Peki bu kadar süre hapiste kaldıktan sonra Yargıtay’ın mahkûmiyeti bozma kararıyla tahliye olunca ne hissediyor? Şöyle yanıtladı dünkü sohbetimizde Taşdeler: “Bu süre zarfında ailemden ayrı kalmak beni çok üzdü. Ama beni bir bu kadar yıkan, şerefle taşıdığım üniformamdan ayrı kalmak oldu. Türk Silahlı Kuvvetleri’nden ihraç edilmek beni çok ağır yaraladı. Çok üzüldüm, çok kırıldım.
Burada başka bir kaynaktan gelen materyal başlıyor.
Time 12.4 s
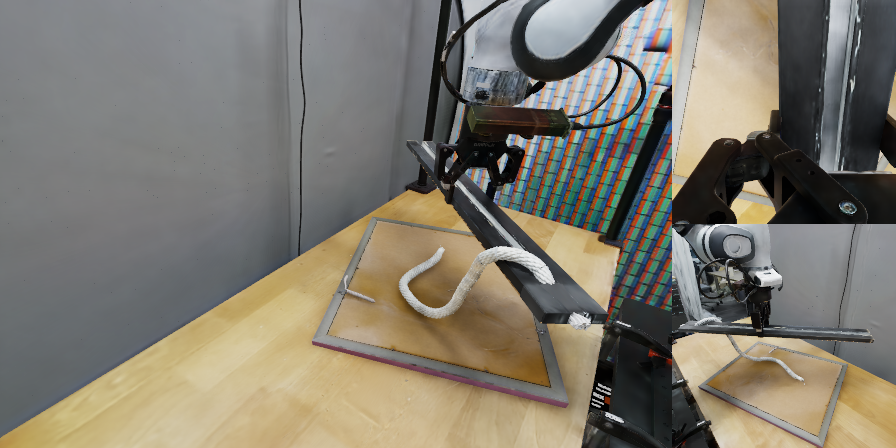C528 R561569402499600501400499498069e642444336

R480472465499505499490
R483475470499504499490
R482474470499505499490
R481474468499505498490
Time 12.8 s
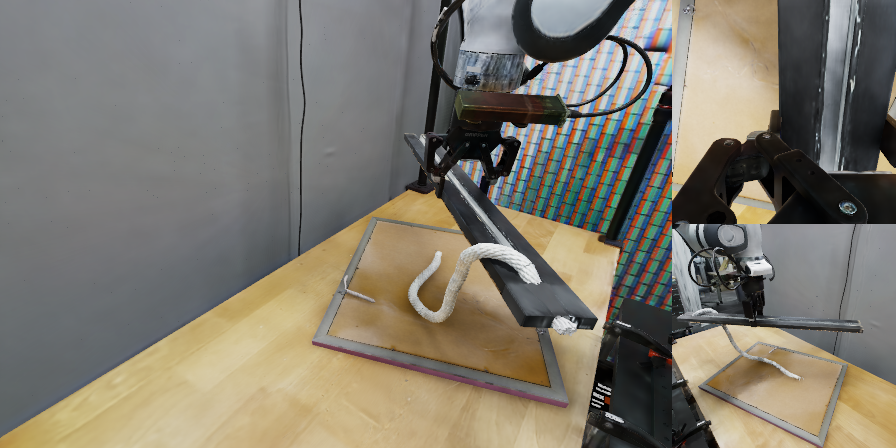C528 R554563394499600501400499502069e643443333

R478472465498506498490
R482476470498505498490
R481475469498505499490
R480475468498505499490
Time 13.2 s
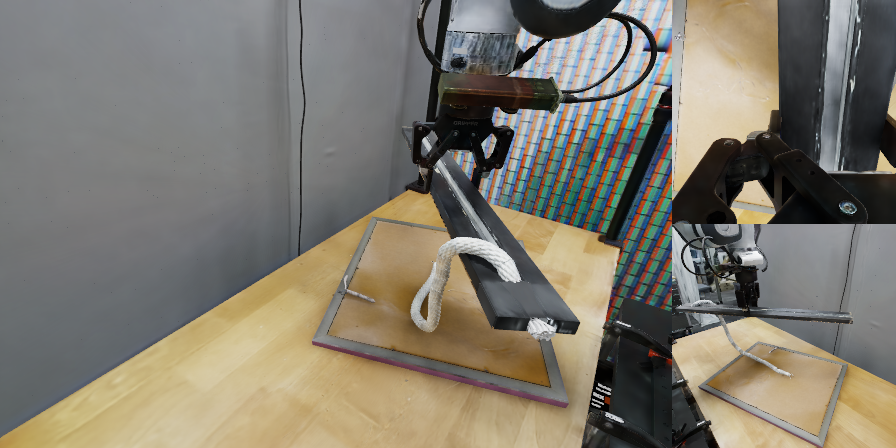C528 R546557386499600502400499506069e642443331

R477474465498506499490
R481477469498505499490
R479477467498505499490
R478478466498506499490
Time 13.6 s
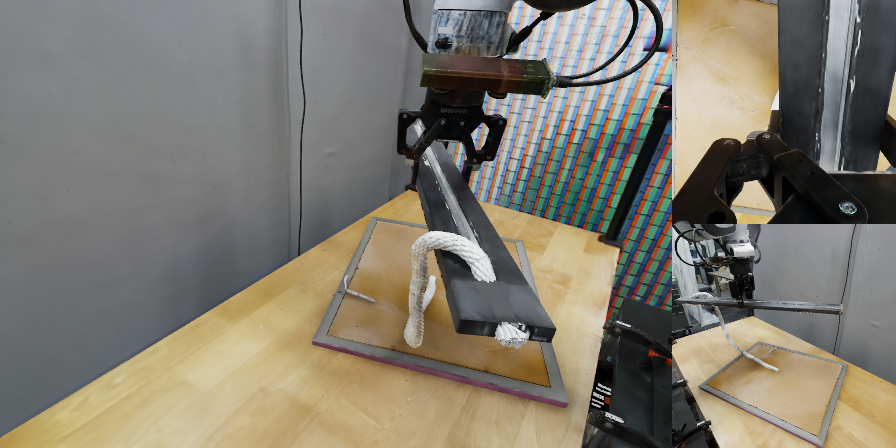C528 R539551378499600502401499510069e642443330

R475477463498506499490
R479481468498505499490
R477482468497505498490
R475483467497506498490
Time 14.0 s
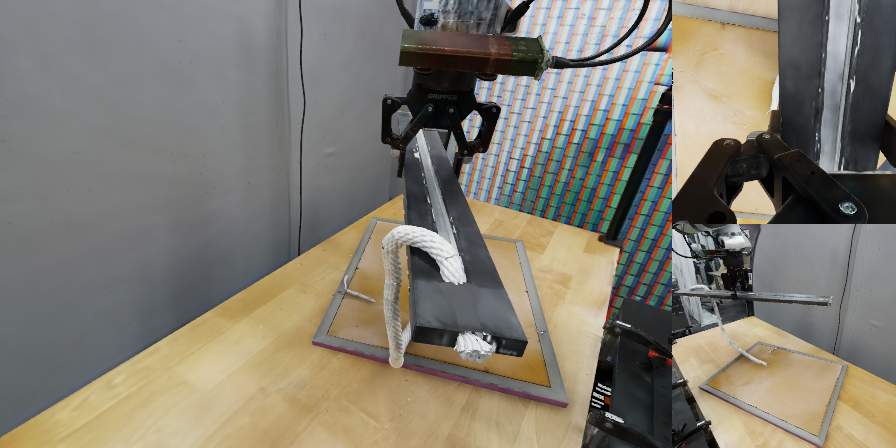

FETÖ’cülerin en çok uğraştığı isimlerden biri olmama, bunun bilinmesine rağmen, nasıl irtibatlı ilan edilip ihraç edildim, aklım bunu hiç almadı. Bunu hiç kaldıramadım.”
Önümüzdeki dönemde hâlâ kendisini bekleyen uzun bir hukuki süreç var. “Şu an içimdeki duyguyu sorarsanız” diyor Taşdeler: “En büyük arzum, hedefim, hakkımdaki atılı suçtan kurtulup, Türk Silahlı Kuvvetleri’nden ihraç kararının geri alındığını görmek, üzerime atılı bu suçtan pirüpak olarak çıkmak, hayatıma öyle devam etmek. Başka bir şekilde olabilmesi mümkün değil zaten.”
Yarın 15 Temmuz 2016 darbe girişiminin beşinci yıldönümü. Bu vesileyle FETÖ’nün darbe girişimini bir kez daha kınarken, geçen süreç içinde yaşanan mağduriyetleri de hatırlamak 15 Temmuz’a adil bir bakışın gereğidir. Taşdeler, darbe davalarında muhtelif rütbelerde bu tür mağduriyetleri yaşayan çok sayıda askerden yalnızca biridir.